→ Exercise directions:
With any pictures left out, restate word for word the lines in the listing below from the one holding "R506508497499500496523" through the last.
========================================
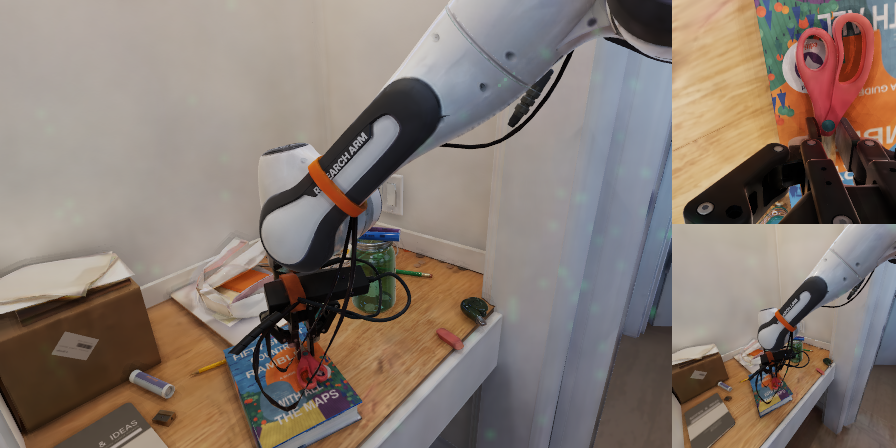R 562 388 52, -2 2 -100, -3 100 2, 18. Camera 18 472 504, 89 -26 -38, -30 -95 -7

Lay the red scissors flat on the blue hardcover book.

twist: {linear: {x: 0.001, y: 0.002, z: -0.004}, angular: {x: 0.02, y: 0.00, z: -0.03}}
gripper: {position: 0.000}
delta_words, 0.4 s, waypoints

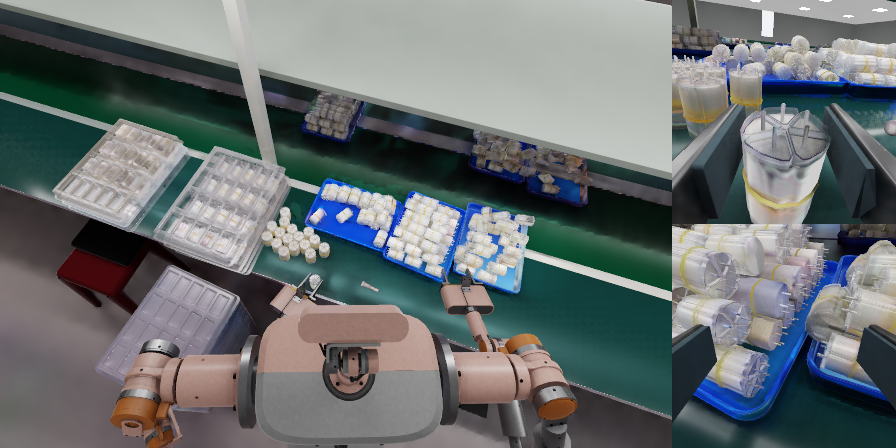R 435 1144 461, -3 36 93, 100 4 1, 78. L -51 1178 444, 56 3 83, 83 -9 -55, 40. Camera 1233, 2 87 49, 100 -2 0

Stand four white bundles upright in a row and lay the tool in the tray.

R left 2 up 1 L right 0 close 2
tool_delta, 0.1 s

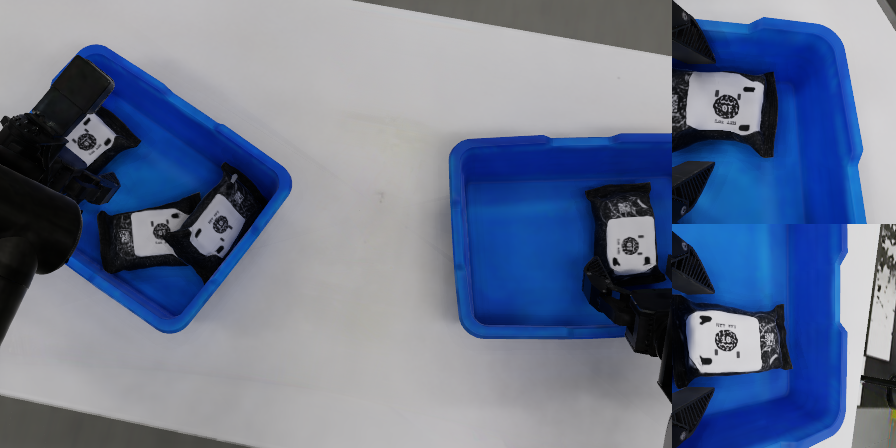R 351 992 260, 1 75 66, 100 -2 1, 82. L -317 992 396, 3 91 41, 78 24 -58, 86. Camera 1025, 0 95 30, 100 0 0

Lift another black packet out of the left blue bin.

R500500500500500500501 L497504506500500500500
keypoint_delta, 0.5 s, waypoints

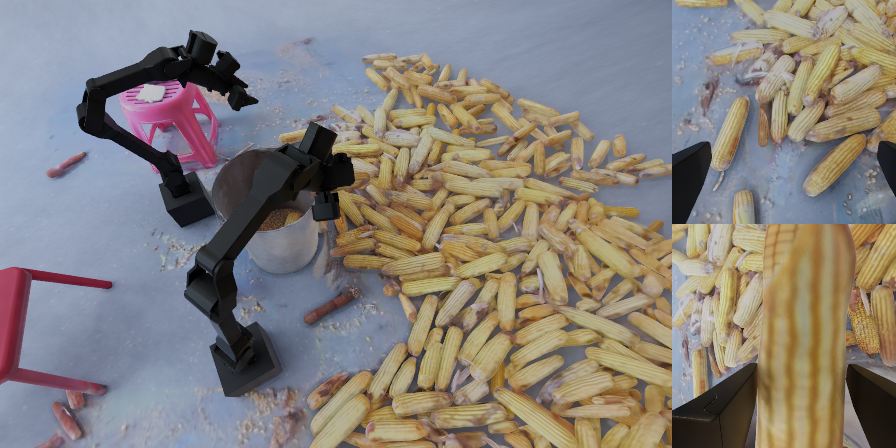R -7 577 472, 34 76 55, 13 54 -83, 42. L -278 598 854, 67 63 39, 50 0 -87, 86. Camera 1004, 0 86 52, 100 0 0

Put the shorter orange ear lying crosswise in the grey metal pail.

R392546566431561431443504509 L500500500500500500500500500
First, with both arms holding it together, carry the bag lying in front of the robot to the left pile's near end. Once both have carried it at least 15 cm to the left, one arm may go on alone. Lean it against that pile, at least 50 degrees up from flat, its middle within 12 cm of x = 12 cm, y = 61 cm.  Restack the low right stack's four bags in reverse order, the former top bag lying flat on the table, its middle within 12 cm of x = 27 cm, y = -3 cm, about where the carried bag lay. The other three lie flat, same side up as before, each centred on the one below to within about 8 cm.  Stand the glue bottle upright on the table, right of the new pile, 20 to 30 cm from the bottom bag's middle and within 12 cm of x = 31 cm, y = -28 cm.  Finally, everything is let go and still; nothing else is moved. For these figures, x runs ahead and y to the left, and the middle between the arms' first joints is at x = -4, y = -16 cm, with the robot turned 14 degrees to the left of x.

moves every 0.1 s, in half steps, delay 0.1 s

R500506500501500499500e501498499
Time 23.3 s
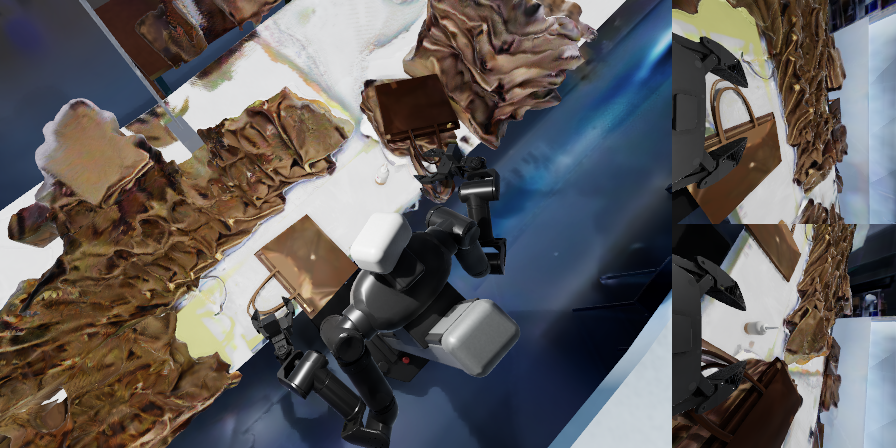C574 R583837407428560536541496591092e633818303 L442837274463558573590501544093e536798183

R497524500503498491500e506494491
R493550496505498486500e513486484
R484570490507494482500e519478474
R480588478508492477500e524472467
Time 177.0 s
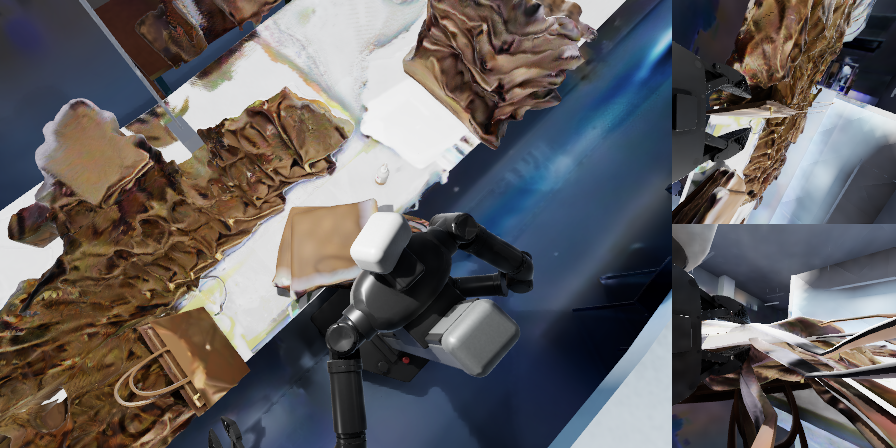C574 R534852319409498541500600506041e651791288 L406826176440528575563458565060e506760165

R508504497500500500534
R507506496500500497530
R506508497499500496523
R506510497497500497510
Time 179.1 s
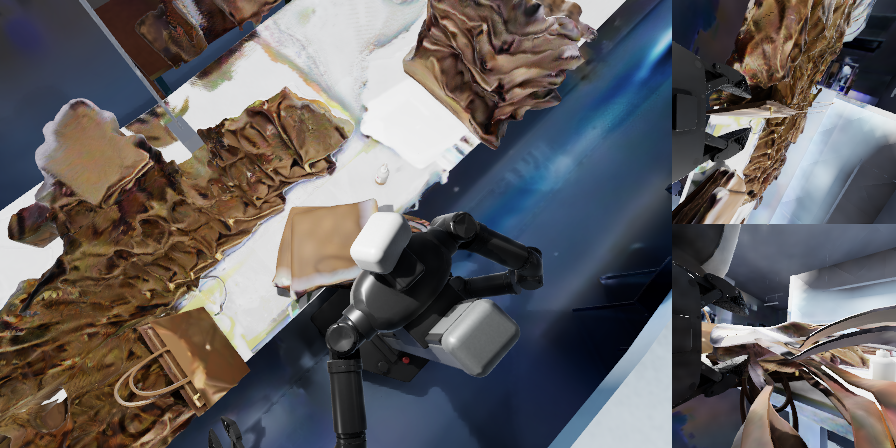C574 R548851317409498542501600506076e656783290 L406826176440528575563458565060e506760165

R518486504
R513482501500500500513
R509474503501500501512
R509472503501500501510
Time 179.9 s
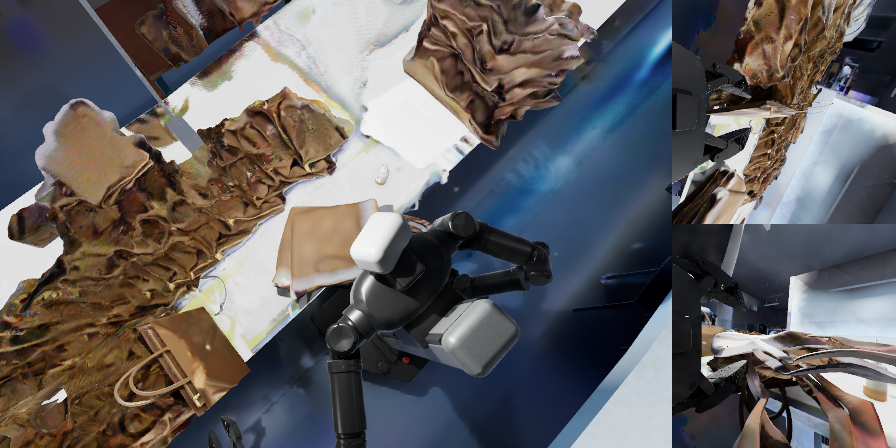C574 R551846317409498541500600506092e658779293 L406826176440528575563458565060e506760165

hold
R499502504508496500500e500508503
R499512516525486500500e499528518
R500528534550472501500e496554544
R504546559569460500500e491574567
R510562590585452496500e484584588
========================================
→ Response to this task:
R506508497499500496523
R506510497497500497510
Time 179.1 s
C574 R548851317409498542501600506076e656783290 L406826176440528575563458565060e506760165

R518486504
R513482501500500500513
R509474503501500501512
R509472503501500501510
Time 179.9 s
C574 R551846317409498541500600506092e658779293 L406826176440528575563458565060e506760165

hold
R499502504508496500500e500508503
R499512516525486500500e499528518
R500528534550472501500e496554544
R504546559569460500500e491574567
R510562590585452496500e484584588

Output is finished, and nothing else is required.